Há quase 50 anos, quando Lina Bo Bardi (1914-1992) realizou "A Mão do Povo Brasileiro", primeira mostra temporária do Masp (Museu de Arte de São Paulo), em 1969, a narrativa oficial da arte brasileira precisou ser repensada.
No mesmo edifício que apresentava obras-primas de artistas como Van Gogh, Picasso ou Cézanne, o museu exibia cerca de mil objetos criados em um contexto popular, de carrancas a ex-votos, de mobiliário a brinquedos.
Desde então, muitas foram as mostras e instituições que buscaram incluir essa produção no sistema de arte, caso da 16ª Bienal de São Paulo, em 1981, que apresentou obras de Antônio Poteiro e G.T.O., entre outros, até o Museu Afro Brasil.
Danilo Verpa/Folhapress | ||
Carrancas expostas na mostra 'A Mão do Povo do Brasileiro', reencenação em cartaz no Masp desde a semana passada |
Concebido por Emanoel Araujo e inaugurado em 2004, o Afro Brasil destaca-se por dar seguimento a essa narrativa inclusiva na história da arte nacional.
Lá, ex-votos, imagens de santos e objetos cotidianos convivem com arte acadêmica, moderna ou contemporânea harmoniosamente.
Esses dois exemplos não são únicos –muitas são as mostras que buscam e buscaram rever categorias que já não são mais suficientes para se pensar a arte, como erudito e popular.
O Panorama da Arte Brasileira, organizado por Aracy Amaral no ano passado, radicalizou essa questão de forma exemplar, exibindo manifestações tridimensionais de mais de 3.000 anos atrás em um diálogo com a arte contemporânea.
Por isso, é um tanto descabida a reencenação de "A Mão do Povo Brasileiro", em cartaz no Masp, sem uma leitura crítica da mostra original, sem a preocupação de incluir "a mão do povo brasileiro" desses últimos 50 anos, sem o mínimo de reflexão sobre afinal o que faz "a mão do povo brasileiro".
Com isso, os curadores da mostra –Adriano Pedrosa, Julieta González e Tomás Toledo– apenas seguem no processo de fetichização de Lina Bo Bardi, escorando-se nas ideias que nortearam os primeiros anos do museu, mas sem de fato pensar qual o possível projeto de uma instituição de arte hoje.
Afinal, quem entrar no museu nestes dias vai encontrar a primeira disposição do acervo em sua sede na Paulista, a primeira exposição temporária e uma retrospectiva de um pintor modernista, "Portinaria Popular", que reforça um caráter ruralista e religioso do povo brasileiro, que mesmo há 50 anos já estava passando por grande transformação.
Três obras de artistas contemporâneos, Lygia Pape, Jonathas de Andrade e Thiago Honório são acessórios ao revisionismo do Masp.
Nesse contexto, "A Mão do Povo Brasileiro" é a mostra que mais perde.

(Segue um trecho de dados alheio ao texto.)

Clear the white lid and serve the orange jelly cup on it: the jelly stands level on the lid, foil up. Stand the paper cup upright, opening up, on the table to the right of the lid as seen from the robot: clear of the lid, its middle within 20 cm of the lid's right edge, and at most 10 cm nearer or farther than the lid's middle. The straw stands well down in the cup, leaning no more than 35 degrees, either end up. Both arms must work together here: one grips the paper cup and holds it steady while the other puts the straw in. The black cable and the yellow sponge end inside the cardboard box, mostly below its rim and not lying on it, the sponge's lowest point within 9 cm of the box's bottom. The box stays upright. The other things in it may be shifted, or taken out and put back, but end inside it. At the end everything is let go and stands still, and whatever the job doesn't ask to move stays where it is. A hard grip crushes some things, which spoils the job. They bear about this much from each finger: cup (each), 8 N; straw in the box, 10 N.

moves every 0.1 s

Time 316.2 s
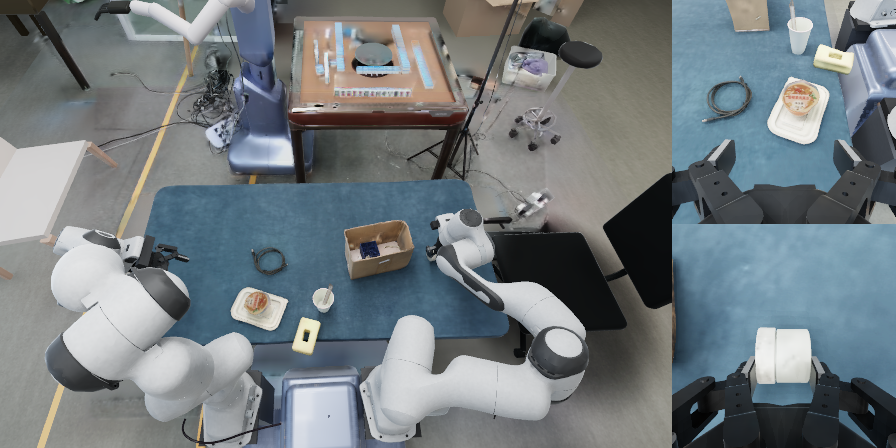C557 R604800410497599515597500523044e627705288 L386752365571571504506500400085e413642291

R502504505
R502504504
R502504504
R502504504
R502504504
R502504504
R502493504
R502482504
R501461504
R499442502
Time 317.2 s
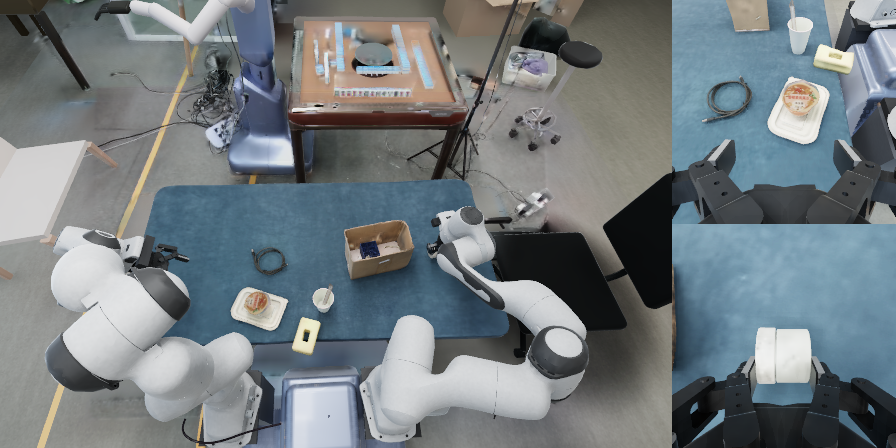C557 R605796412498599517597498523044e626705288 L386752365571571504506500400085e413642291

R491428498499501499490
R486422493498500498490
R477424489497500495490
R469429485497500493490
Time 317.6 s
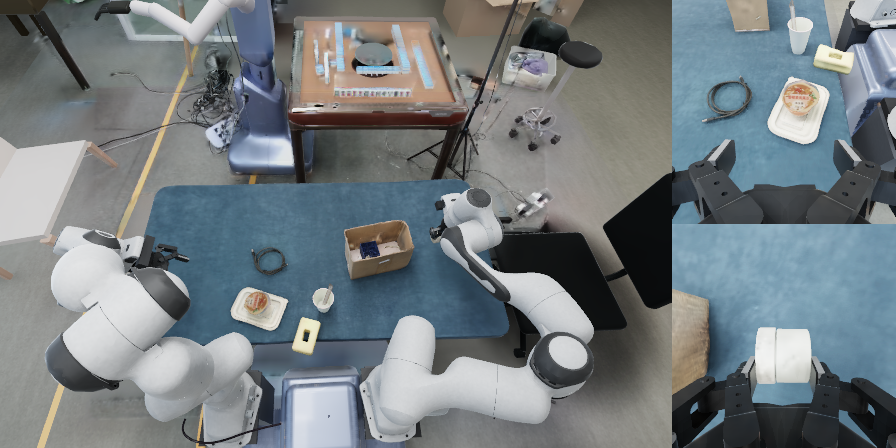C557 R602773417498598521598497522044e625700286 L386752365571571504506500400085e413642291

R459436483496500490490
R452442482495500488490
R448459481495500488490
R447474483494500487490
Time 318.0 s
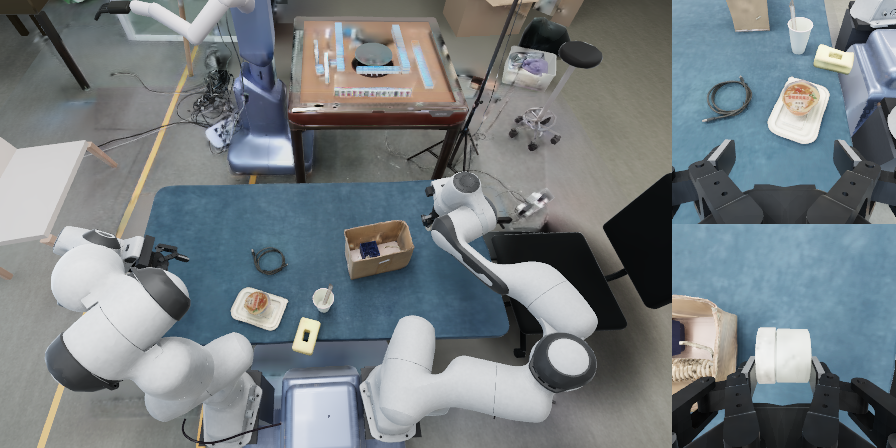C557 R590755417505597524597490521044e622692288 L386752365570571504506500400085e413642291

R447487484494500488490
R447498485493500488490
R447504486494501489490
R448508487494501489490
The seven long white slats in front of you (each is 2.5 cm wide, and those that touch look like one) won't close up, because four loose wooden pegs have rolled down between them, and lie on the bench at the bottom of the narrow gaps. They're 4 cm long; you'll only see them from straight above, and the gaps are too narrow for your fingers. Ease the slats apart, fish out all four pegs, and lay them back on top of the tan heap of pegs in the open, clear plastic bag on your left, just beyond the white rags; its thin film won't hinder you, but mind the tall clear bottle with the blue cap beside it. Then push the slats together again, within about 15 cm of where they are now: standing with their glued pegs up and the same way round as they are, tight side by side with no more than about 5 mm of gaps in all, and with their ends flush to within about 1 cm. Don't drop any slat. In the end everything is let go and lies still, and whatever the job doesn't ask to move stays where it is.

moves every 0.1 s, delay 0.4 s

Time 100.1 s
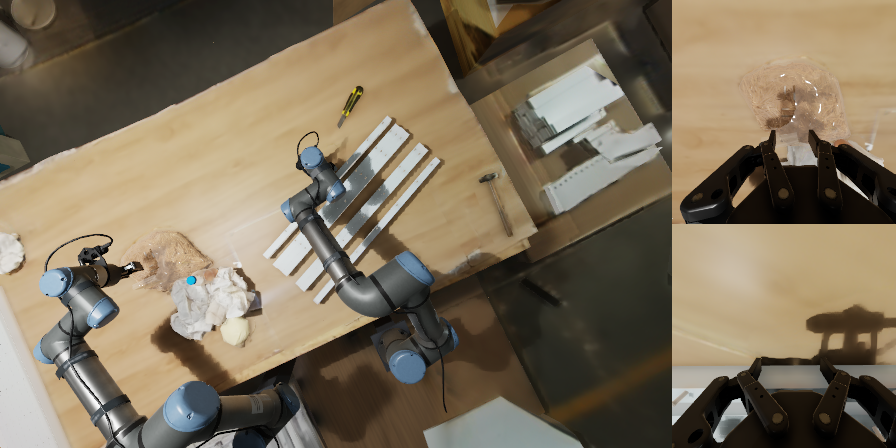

Afinal, se há 50 anos foi um gesto arrojado incluir objetos populares em um museu, hoje mantê-los juntos em uma sala separada é manter no gueto a produção popular.
Como encenação, tão pouco, a mostra segura-se como algo ousado na atualidade. Usar madeira natural como suporte e reunir utensílios com a mesma função em excesso são recursos banalizados, já usados em muitas mostras e instituições –o Museu da Imigração é um bom exemplo dessa estratégia.
Se há 50 anos o Masp de Lina Bo e Pietro Maria Bardi destacava-se por atualizar as ações e possibilidades de uma instituição museológica, hoje ele apenas olha para o passado incapaz de pensar o presente.